Но цепкая память мемуариста хранит и другие подробности прежней жизни. И не “забыть ему послевоенную, когда город еще лежал в руинах, школу — красивую, теплую, идеально чистую внутри, зимой настолько теплую, что открывали окна для проветривания. И кабинеты, набитые учебными пособиями — бесплатными! — и пусть плохонькие, но бесплатные ботинки, одежду, еду для учеников. И доступные детские спортивные школы, и стадионы, где можно было играть в футбол, волейбол, баскетбол, и доступные катки, и лыжные трассы. И становились послевоенные хилые дети сильнее, выше, быстрее. И при той власти дети (а у многих из них не было отцов, у кого-то и матерей: погибли на войне, в блокаду, пропали без вести, были репрессированы, — но дети, не брошенные родителями, как теперь, в мирное время) могли состояться как личности, примером чему одноклассники самого И. Архангельского. В списке тех, кто встретился через пятьдесят лет после окончания школы, — ведущие инженеры, конструкторы, заведующие лабораториями или отделами НИИ. И работали они не охранниками или менеджерами (самые предлагаемые ныне профессии для молодежи), а являются авторами изобретений и научных трудов, разработчиками в области космоса, кораблестроения, надводного и подводного, связи, самолетостроения, имели признание и правительственные награды. Сам И. Архангельский стал геологом.
И приходит на ум незабвенный Н. Гоголь: “Ах, если бы губы Никанора Ивановича да приставить к носу Ивана Кузьмича, да взять… да прибавить…” Как разборчивая невеста из “Женитьбы”, смотрим мы в наше прошлое: “Ах, если бы позитивы прошлых времен да соединить с приобретениями времени нынешнего!” Не получается!
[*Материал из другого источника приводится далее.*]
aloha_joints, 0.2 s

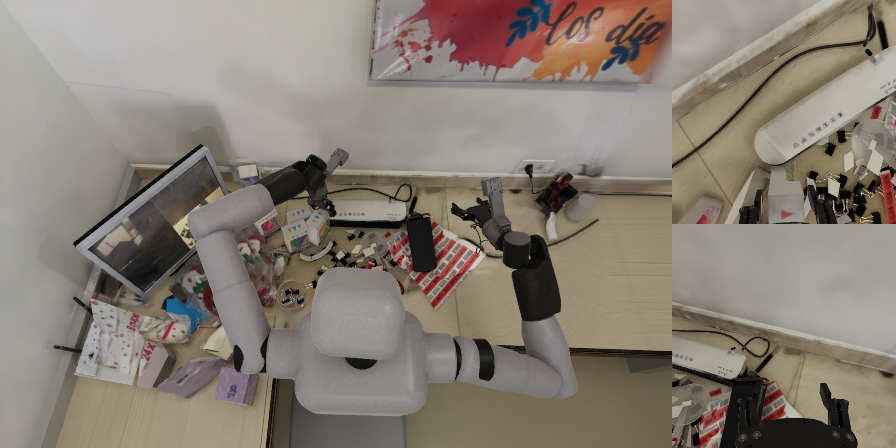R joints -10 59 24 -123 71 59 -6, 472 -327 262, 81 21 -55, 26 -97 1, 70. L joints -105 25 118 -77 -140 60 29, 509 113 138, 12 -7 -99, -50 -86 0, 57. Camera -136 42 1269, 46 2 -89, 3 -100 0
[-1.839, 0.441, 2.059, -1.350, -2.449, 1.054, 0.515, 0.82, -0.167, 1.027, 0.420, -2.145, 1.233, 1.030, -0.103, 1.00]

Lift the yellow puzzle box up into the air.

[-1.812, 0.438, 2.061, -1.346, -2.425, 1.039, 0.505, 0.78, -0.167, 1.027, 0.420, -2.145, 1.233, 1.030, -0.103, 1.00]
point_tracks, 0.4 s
И неизвестно, что лучше: советские фильмы и книги, в которых образцом для подражания, пусть и практически недостижимым, были комсомольцы, которые “не врали и не совершали хулиганских поступков. Никогда не крали, не курили и не сквернословили. И, конечно, не говорили гадостей о женщинах, и не пили водку в подворотнях и подвалах. Они хорошо учились, а если работали, то всегда выполняли и перевыполняли норму выработки. Помогали старым и немощным, почитали родителей. И самое главное — готовы были отдать свою жизнь за дело Ленина—Сталина”. Ходульные идеалы тех времен или нынешние — бисексуалы, трансвеститы, наркоманы или просто пивопоглотители?
Книга И. Архангельского отражает неустойчивость нашего нынешнего сознания, своего рода синдром постплюрализма, когда о прошлом невозможно говорить однозначно и любая попытка привесить ярлык на какой-либо элемент прошлой жизни оборачивается тем, что у этого ярлыка обнаруживается оборотная сторона, совершенно непохожая на ту, что выдается за лицевую.
А может, прав был великий Бродский, когда по приезде в США в письме в “Нью-Йорк Таймс” заявлял: “Я покинул Россию не по собственной воле… И я могу сказать, что я никогда не был в обиде на свое отечество. Не в обиде и сейчас. Со мной там происходило много плохого, но ничуть не меньше — хорошего. Россия — великая страна, и все ее пороки и добродетели величию этому более или менее пропорциональны. В любом случае размер их таков, что индивидуальная реакция адекватной быть не может…”
И все-таки несомненно одно — настали времена, когда историю одной школы, одного города можно рассказывать, начиная не с семнадцатого года и не с 90-х, а во всем ее трехсотлетнем масштабе. И не так, как представлялась бы она идеологам из определенных инстанций, а так, как она видится автору, опирающемуся на недоступные, запретные когда-то письменные источники и на свою собственную чуткую память. Современники, ровесники И. Архангельского узнают свою действительность в его рассказах.